You can take a guided tour, opt for a self-guided tour or download an app that feeds you information about the exhibits as you approach them. There’s even a Kspace AR Trail which features augmented reality technology and encourages kids to search the museum to find characters from the Kspace games.

Discover artefacts and displays across categories like colonial, conflict, indigenous, agriculture, childhood, industry and work, and crime. Learn about Aboriginal and Torres Strait Islander cultures and their history dating back millennia. The museum is open every day except Christmas Day and general admission is free. Entry fee is required for special events and exhibitions.

Old Parliament House

A trip to Canberra is not complete without a visit to Old Parliament House, the former seat of the Australian federal government. Now known as the Museum of Australian Democracy or MOAD, it invites visitors to tour the building and see how the politicians used to go about their business. Walk through the corridors of power, explore the 1920s architecture and learn the significance of the various halls and rooms. Open from 9am to 5pm daily except Christmas Day.

Questacon children’s museum

At Questacon, your kids can explore Australia’s scientific and technological aspects. There are over 200 interactive exhibits where children can roam, touch, investigate and play. Imagine lifting off in a rocket, or discovering how a vortex of air can move objects around. There’s a free-fall slide, a creepy spider exhibit, a Japanese theatre and exciting live shows. Adults love Questacon as much as kids do! Open 9am to 5pm daily except Christmas Day.

Galleries in Canberra

Even if you’re only a sometime art lover, the art galleries in Canberra have plenty to offer.
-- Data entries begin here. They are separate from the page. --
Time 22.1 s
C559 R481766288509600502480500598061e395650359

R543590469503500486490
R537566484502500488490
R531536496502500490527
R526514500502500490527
See some of the world’s most famous works or get along to a tiny gallery where portraits are the specialty.

National Gallery of Australia

The National Gallery of Australia is the home of Australia’s national collection of visual arts. More than 170,000 works of art are on display across four main categories: Australian art, Aboriginal and Torres Strait Islander art, European and American Art and Asian art. Go along to see Prince Charles’ watercolour paintings, Jackson Pollock’s Blue Poles, Monet’s Waterlilies and Sidney Nolan’s Ned Kelly. Kids and kids at heart will love Skyspace, a major permanent installation by American artist James Turrell. It’s an incredible and gigantic viewing chamber that brings the visitor into a dome to sit on benches and look at the sky through a circular hole. Open 24 hours a day, it can be experienced at night too. It’s said that “the notion of light takes on a decidedly religious connotation”. Open 10am to 5pm daily (except Christmas Day), the gallery is free to enjoy. Entry fees apply for some exhibitions.
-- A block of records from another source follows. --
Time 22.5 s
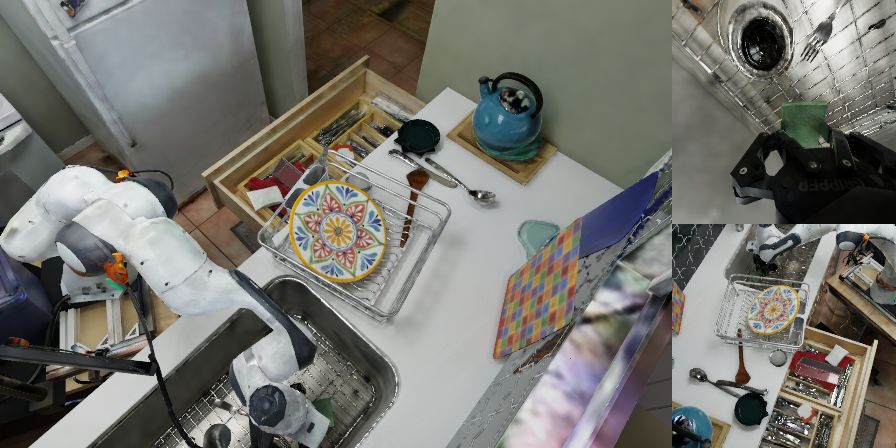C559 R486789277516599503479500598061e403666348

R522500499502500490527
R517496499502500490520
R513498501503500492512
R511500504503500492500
Allianz Global Assistance Overseas Health - National Gallery of Australia
National Gallery of Australia

National Portrait Gallery

Over 3,500 works are held at Canberra’s National Portrait Gallery, depicting people who have contributed to or influenced the shaping of Australia as a society. At any given time, around 400 drawings, photographs, paintings, prints, sculptures, textiles and self-portraits are on display. The gallery is small and intimate and the atmosphere welcoming and calm. See portraits of various Prime Ministers, racing identities, famous Aborigines, cricketing great Sir Donald Bradman, former Governor-General of Australia, Quentin Bryce, Aussie cycling great Cadel Evans, cosmetic heroine Helena Rubinstein and surgeon Charles Teo, among many others. Admission is free and the gallery is open from 10am to 5pm every day except Christmas Day.
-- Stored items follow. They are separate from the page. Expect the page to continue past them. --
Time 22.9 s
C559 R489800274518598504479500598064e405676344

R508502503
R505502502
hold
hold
National Film and Sound Archive

The archive of Australia’s audiovisual heritage, the NFSA’s collection numbers nearly three million items! From phonograph cylinders and wire recordings through to records, compact discs, photos, posters, TV, radio and film, it’s all there, along with memorabilia and stage/screen props. Experience a sense of nostalgia as you make your way through the exhibits. Keep an eye on the Events page to see what movies and other exhibits are coming up.